In summary, the ⟨bi⟩ maps and their standard deviation distributions support long-standing observations by Tarfala personnel and the conclusions of Albrecht et al. (2000) that the patterns observed each year on Storglaciären are consistent from year to year and that the spatial distribution in bN is determined primarily from the pattern in bW apart from an elevation-dependent modification introduced by the bS pattern.
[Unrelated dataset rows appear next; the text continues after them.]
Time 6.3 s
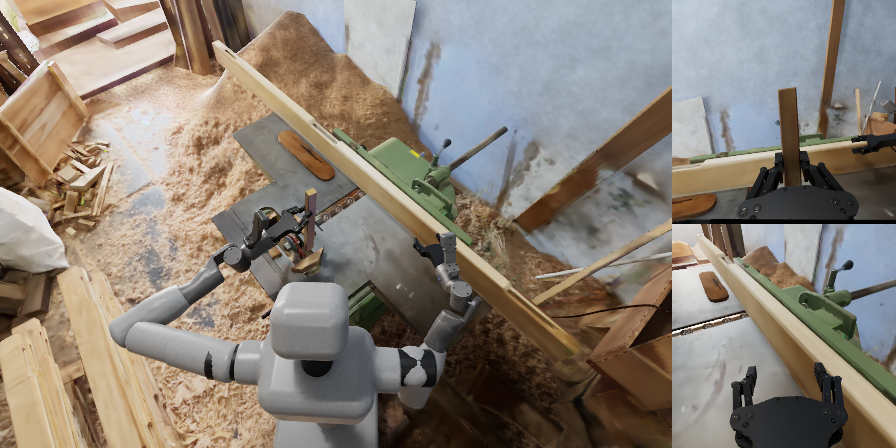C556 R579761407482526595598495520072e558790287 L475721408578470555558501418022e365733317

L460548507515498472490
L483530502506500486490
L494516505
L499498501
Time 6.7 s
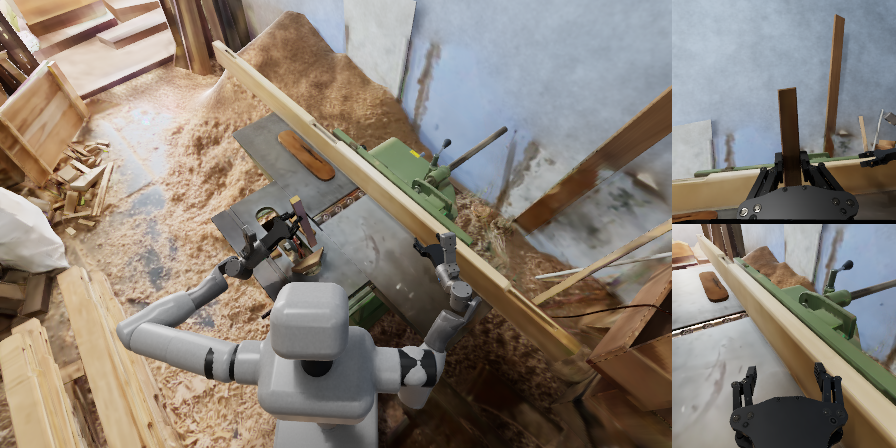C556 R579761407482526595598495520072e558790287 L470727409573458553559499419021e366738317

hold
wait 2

The results further show that bW is not as easily predicted as bS, which shows a simple elevation dependence because of the large variability in bW.
Conclusions
The analysis of distributed bW, bS, and bN versus the b¯N for the glacier over a ∼60 year period reveals that b¯N correlates well with the bN and that each point on the glacier carries the mass balance signal well. This relationship is also extremely well developed for the bS. However, bW is not well correlated with b¯W or b¯N in all areas. This shows that the calculated b¯W may be unreliable when measurements have been made at only a few points if these were located in unfavorable areas because of the significant redistribution of snow by wind-drifting. The bN is influenced by the large spatial variability in bW. However, the strong positive correlation between b¯S and bS values means b¯N still correlate well with bN and, hence, that bN at any point on the glacier can be expected to reflect b¯N. This relationship is not generally universal but applies in cases where bS is a strong or dominating component in the mass balance. Using very few measurement points or index stake methods thus requires good knowledge of the representativity of the point or points chosen or alternatively an a priori knowledge of the distribution of bW and bS and their influence on the bN so that poor correlations do not occur.
Acknowledgments
We sincerely acknowledge work of the numerous volunteers who have enabled the activities on Storglaciären over the years and without whom the mass balance series may not have existed. Detailed constructive reviews by two anonymous reviewers as well as guidance by the AAAR scientific and chief editors significantly helped us improve the manuscript; however, remaining ambiguities are the responsibility of the authors. We wish to acknowledge Prof. A. Ohmura for initiating our thinking of these relationships.